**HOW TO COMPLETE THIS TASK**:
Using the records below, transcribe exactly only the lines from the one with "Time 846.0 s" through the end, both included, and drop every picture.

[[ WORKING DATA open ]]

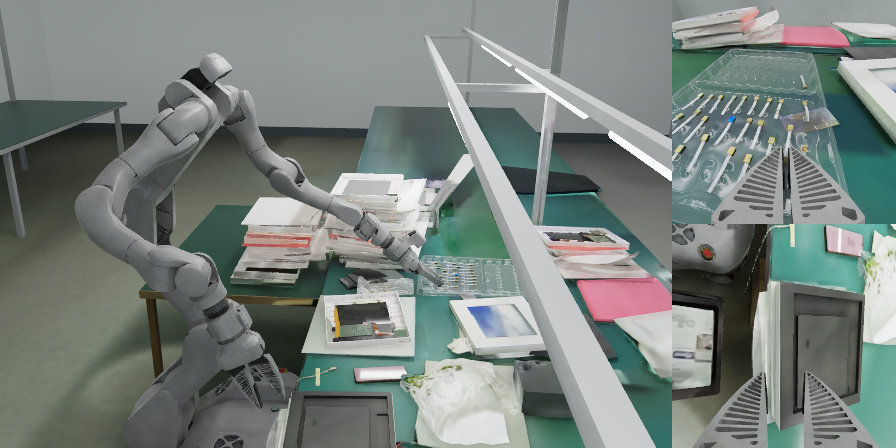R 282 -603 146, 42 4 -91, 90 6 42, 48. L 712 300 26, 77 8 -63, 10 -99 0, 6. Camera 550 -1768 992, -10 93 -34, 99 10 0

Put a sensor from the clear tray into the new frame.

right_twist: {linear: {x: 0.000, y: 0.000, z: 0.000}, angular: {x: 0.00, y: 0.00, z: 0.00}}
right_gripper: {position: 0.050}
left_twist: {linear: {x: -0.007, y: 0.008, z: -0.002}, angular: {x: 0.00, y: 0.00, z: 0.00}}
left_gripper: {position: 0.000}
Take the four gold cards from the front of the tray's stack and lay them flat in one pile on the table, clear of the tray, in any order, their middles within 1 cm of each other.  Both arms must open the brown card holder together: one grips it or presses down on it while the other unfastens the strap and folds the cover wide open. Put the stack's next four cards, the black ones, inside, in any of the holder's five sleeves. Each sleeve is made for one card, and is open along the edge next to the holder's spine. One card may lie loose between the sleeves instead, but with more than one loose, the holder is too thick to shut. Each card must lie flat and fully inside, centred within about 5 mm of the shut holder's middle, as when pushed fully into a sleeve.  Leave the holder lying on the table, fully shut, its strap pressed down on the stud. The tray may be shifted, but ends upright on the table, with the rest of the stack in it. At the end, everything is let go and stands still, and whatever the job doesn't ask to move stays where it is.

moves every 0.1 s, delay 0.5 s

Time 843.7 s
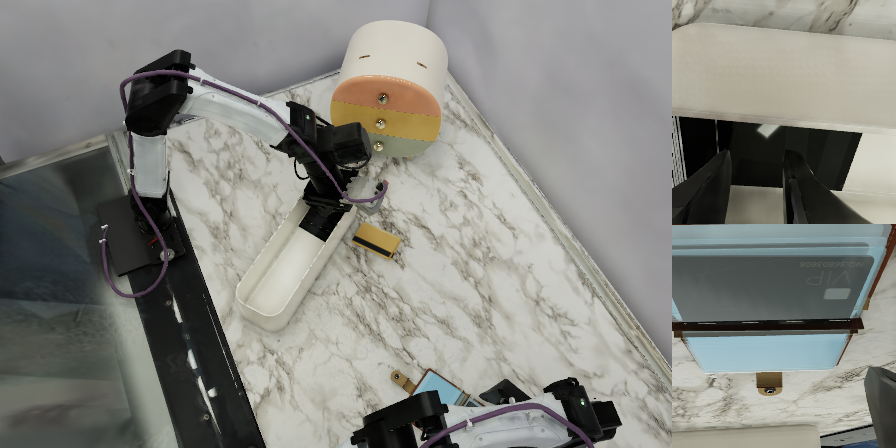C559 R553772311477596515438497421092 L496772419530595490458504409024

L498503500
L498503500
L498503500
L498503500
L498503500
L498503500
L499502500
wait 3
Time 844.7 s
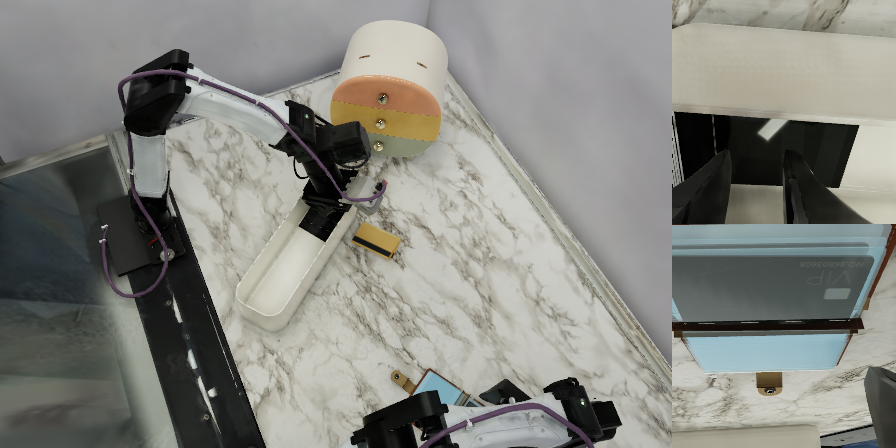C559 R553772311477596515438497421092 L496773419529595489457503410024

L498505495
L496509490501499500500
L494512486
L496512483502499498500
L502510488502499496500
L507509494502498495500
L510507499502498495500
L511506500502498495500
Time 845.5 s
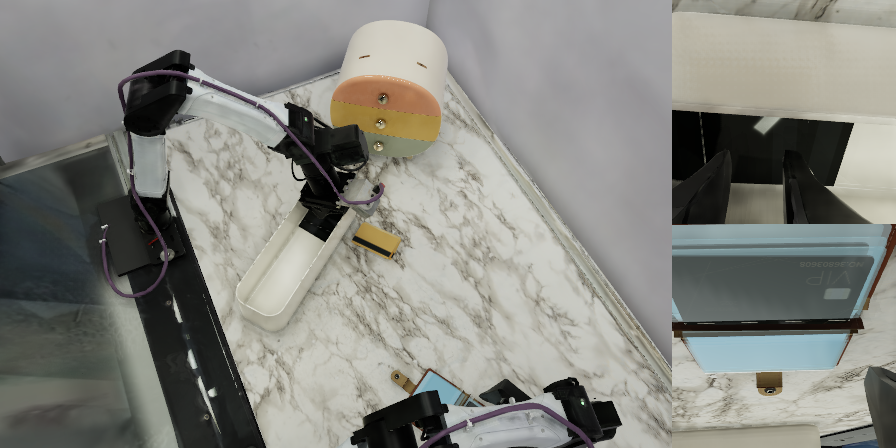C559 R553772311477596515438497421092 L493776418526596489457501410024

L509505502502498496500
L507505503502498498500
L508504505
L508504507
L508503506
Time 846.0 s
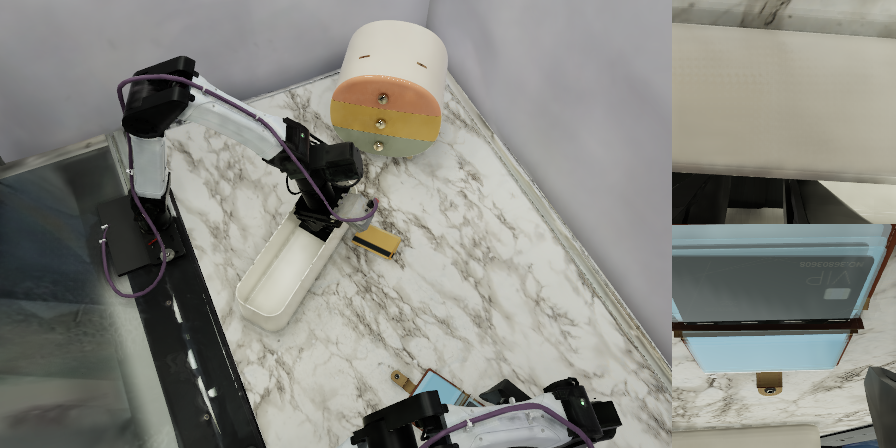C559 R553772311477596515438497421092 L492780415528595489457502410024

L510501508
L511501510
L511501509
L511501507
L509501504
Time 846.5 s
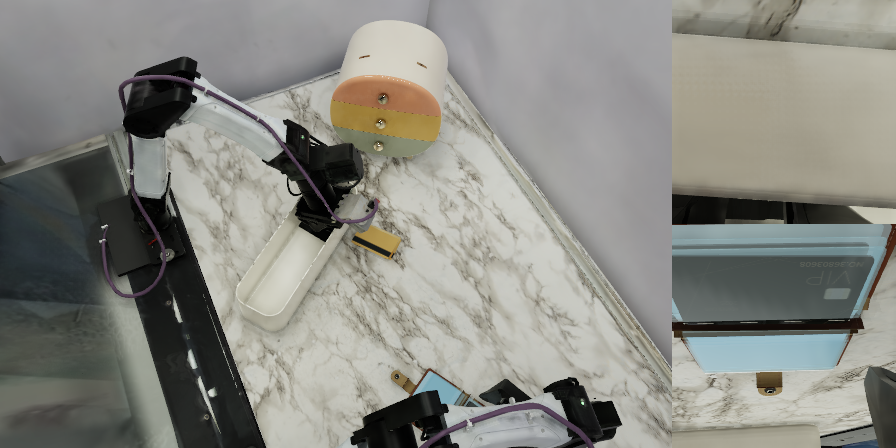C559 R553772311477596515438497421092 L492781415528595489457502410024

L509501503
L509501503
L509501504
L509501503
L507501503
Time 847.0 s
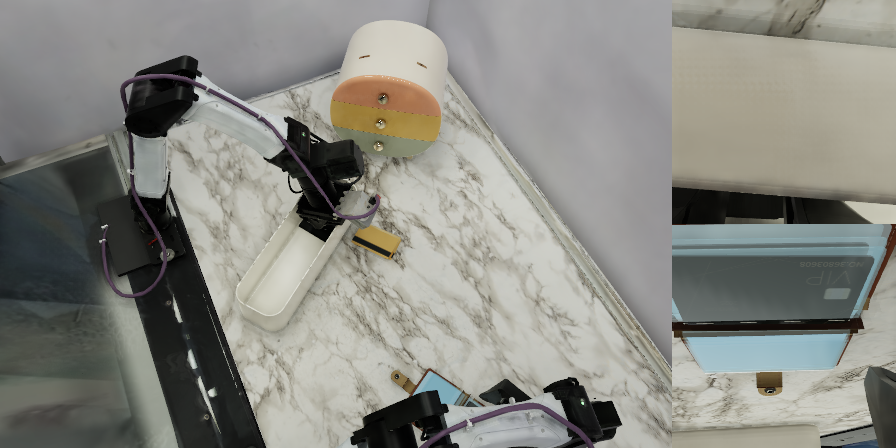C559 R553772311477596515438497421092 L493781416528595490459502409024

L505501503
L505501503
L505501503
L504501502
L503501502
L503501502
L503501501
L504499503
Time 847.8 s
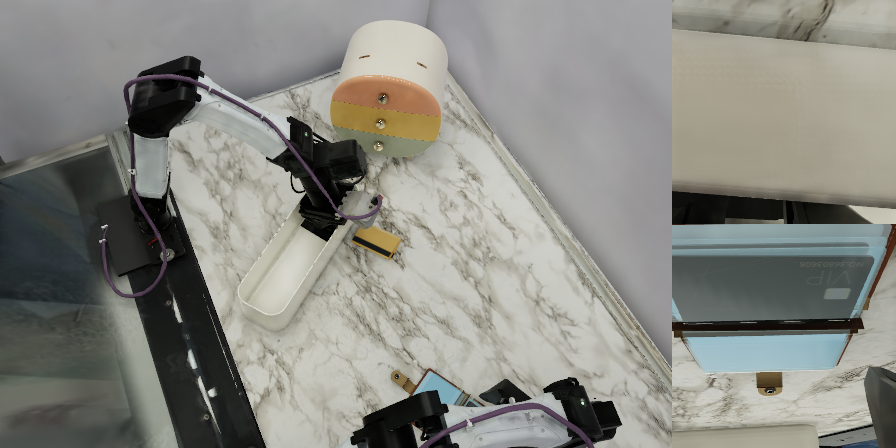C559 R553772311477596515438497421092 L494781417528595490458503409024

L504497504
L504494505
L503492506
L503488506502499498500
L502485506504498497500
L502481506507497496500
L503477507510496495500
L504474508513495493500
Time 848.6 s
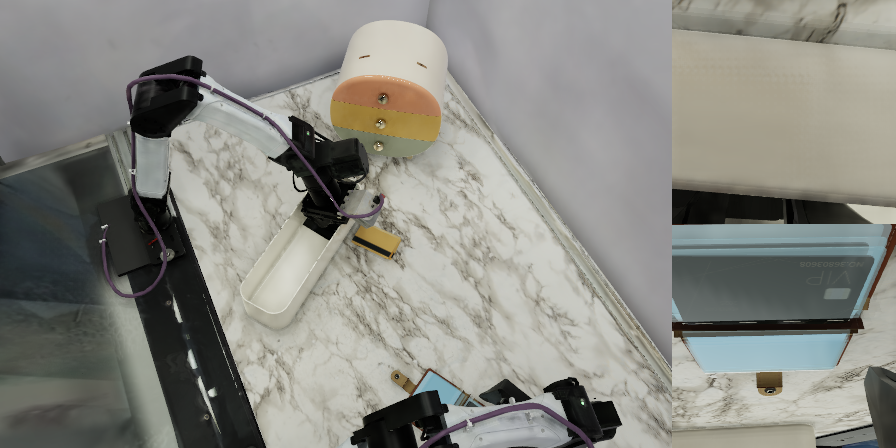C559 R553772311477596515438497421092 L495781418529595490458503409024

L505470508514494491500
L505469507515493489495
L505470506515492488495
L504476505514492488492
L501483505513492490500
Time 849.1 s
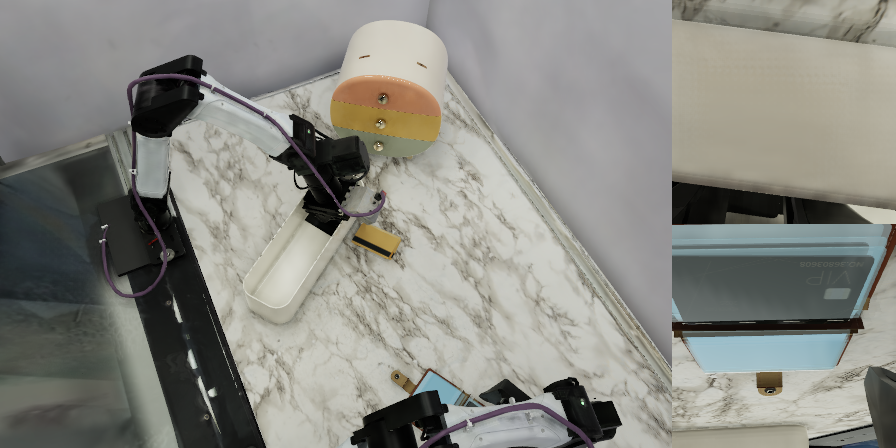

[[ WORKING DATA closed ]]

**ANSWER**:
Time 846.0 s
C559 R553772311477596515438497421092 L492780415528595489457502410024

L510501508
L511501510
L511501509
L511501507
L509501504
Time 846.5 s
C559 R553772311477596515438497421092 L492781415528595489457502410024

L509501503
L509501503
L509501504
L509501503
L507501503
Time 847.0 s
C559 R553772311477596515438497421092 L493781416528595490459502409024

L505501503
L505501503
L505501503
L504501502
L503501502
L503501502
L503501501
L504499503
Time 847.8 s
C559 R553772311477596515438497421092 L494781417528595490458503409024

L504497504
L504494505
L503492506
L503488506502499498500
L502485506504498497500
L502481506507497496500
L503477507510496495500
L504474508513495493500
Time 848.6 s
C559 R553772311477596515438497421092 L495781418529595490458503409024

L505470508514494491500
L505469507515493489495
L505470506515492488495
L504476505514492488492
L501483505513492490500
Time 849.1 s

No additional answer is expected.